FASB issued new guidance Friday designed to simplify accounting for adjustments made to provisional amounts recognized in a business combination.
The requirement to retrospectively account for those adjustments is eliminated by the amendments in Accounting Standards Update No. 2015-16, Business Combinations (Topic 805): Simplifying the Accounting for Measurement-Period Adjustments.
Stakeholders told FASB that the requirement to retrospectively apply these adjustments added cost and complexity to financial reporting without significantly improving the information available to financial statement users.
The amendments require:
- An acquirer to recognize adjustments to provisional amounts identified during the measurement period in the reporting period in which the adjustment amounts are determined.
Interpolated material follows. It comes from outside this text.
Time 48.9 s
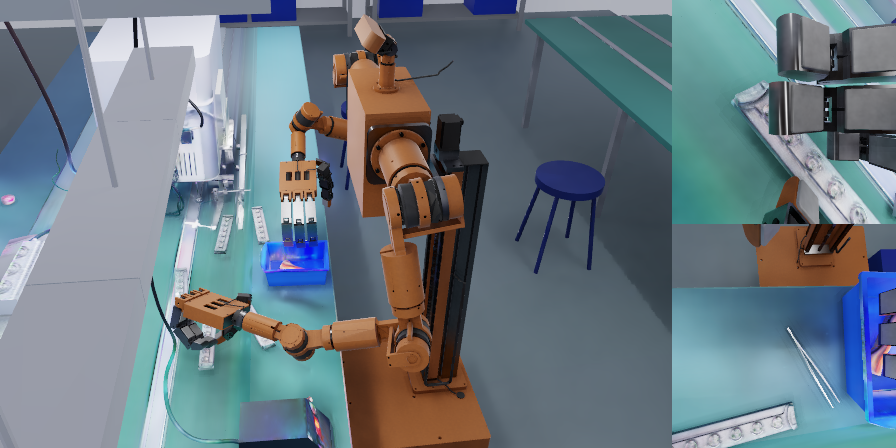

- An acquirer to record, in the same period’s financial statements, the effect on earnings of changes in depreciation, amortization, or other income effects resulting from the change to the provisional amounts. This effect is required to be calculated as if the accounting had been completed at the acquisition date.
- An entity to present separately on the face of the income statement or disclose in the notes the portion of the amount recorded in current-period earnings by line item that would have been recorded in previous reporting periods if the adjustment to the provisional amounts had been recognized as of the acquisition date.
For public business entities, the amendments take effect for fiscal years beginning after Dec. 15, 2015, including interim periods within those fiscal years. All other entities are required to apply the new requirements for fiscal years beginning after Dec. 15, 2016, and interim periods within fiscal years beginning after Dec. 15, 2017.
All entities are required to apply the amendments prospectively to adjustments to provisional amounts that occur after the effective date, with earlier application permitted for financial statements that have not been issued.
The standard is a product of FASB’s simplification initiative, which identifies areas of GAAP where cost and complexity can be reduced without sacrificing the usefulness of information provided to financial statement users.